Metagenomic sequencing and analysis

Library preparation and sequencing kits were selected according to corresponding sequencing platforms. Kit details are shown in Table S3. The entire processes were carried out according to the manufacturer’s protocols. The DNA preparing for library were sheared into 200 bp with micro-TUBE (Cat. No: 520,045, Covaris, USA) on Covaris M220 for Illumina platform and 300 bp by fragmentase for BGI platform. There was no fragmentation during library preparation for MinION platform.

Quality control and removal of low-quality reads were performed by PycoQC v2.2.4 [19] and SOAPnuke v2.0.7 [20], respectively. Clean reads were classified by Centrifuge v1.0.4 [21]. Bowtie 2 (version 2.3.5.1) [22] and MEGAHIT (version 1.2.9) [23] were used for read alignment and genome assembly, respectively.

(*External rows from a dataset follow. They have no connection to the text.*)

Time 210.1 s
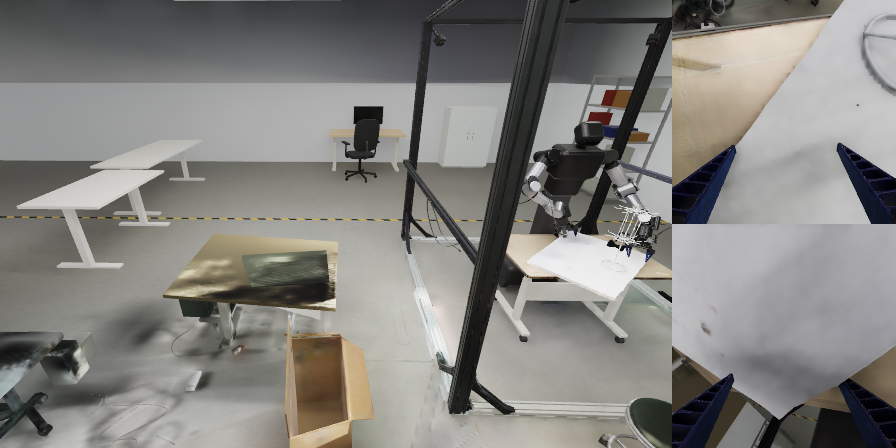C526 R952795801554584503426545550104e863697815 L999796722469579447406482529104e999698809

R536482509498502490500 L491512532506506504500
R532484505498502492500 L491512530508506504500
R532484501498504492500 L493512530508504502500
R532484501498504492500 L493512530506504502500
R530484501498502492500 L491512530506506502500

The maximum likelihood phylogenetic tree of C. psittaci strain L99 and other 22 previously described global C. psittaci strains from NCBI was constructed by kSNP3.1 [24] with bootstrap analysis (n = 1000). Seven genes of strain L99 (enoA-fumC-gatA-gidA-hemN-hflX-oppA) were used for genotyping through the Chlamydiales MLST database [25]. Resistance genes and virulence factors were identified by BLAST analysis of the assembled sequences against the Comprehensive Antibiotic Resistance Database and the Virulence Factors Database with cutoffs of 95, respectively.

Pathogen verification

Vero cell cultures were inoculated directly with BALF, sputum, and blood samples, and incubated for 4 days. Cytopathy was observed by light microscope. Vero cells were collected for nucleic acid extraction using the QIAamp MinElute Virus Spin Kit (Cat No: 57704, Qiagen) according to the manufacturer’s manual. DNA was processed to detect the C. psittaci outer membrane protein A (ompA) gene by PCR using primers ompA-F (5’-ACTATGTGGGAAGGTGCT-3’) and ompA-R (5’-TAGACTTCATTTTGTTGATCTGA-3’) [26]. The products were used for agarose gel electrophoresis and Sanger sequencing. Nuclease-free water was used as a negative control. The sequence of PCR product was evaluated by BLAST analysis against the NCBI database and used for typing by DNAStar with representative genotype sequences of C. psittaci.